Always build the logistic regression baseline. Not as a fallback — as the first thing you build. LR + TF-IDF is the rule, even when you plan to ship a transformer.
Don't use CNNs for text classification. Worked for images, copied to text, doesn't capture sequential information. RNNs and transformers handle sequence; CNNs do not.
sklearn.linear_model.LogisticRegression IS the MaxEnt classifier. Berger et al. 1996 proved the equivalence. There is no separate MaxEnt class for a reason.
Naïve Bayes' independence assumption is "completely wrong." Words are correlated in real language. NB still works surprisingly well — that is the famous result, not a contradiction.
Bag-of-words loses word order. "not boring" and "boring not" are identical to the model. This is the bag-of-words ceiling, and it is what motivates everything in Part 7.
Quality of labels > quantity of labels. A small clean dataset beats a big noisy one. The "more data fixes it" instinct is wrong for supervised classification.

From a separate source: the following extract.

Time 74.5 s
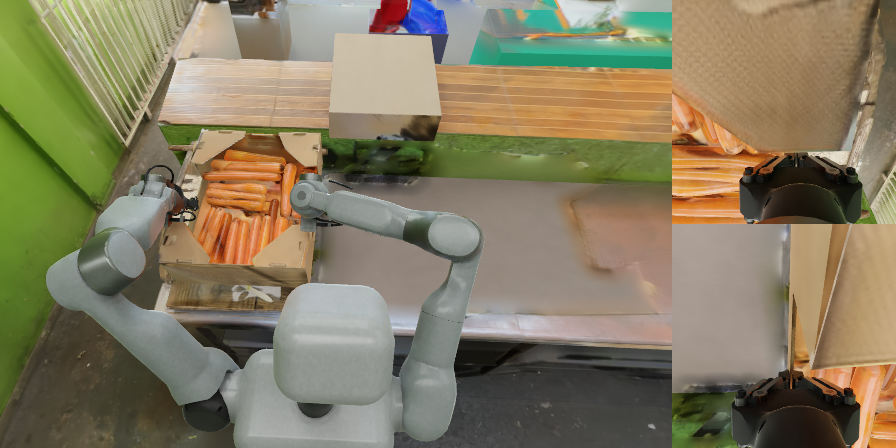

Domain-specific feature weights beat fancier classifiers. Generic TF-IDF on a domain corpus leaves money on the table. Upweighting title words, first-paragraph words, and domain terms is where production wins live.
The Brill & Banko result: with enough data the classifier almost stops mattering. Spend your time on the input, not the algorithm.
Rules are still in production. Spam filters, content moderation, fake-news detectors all use carefully maintained rules. They didn't lose to ML — they got combined with it.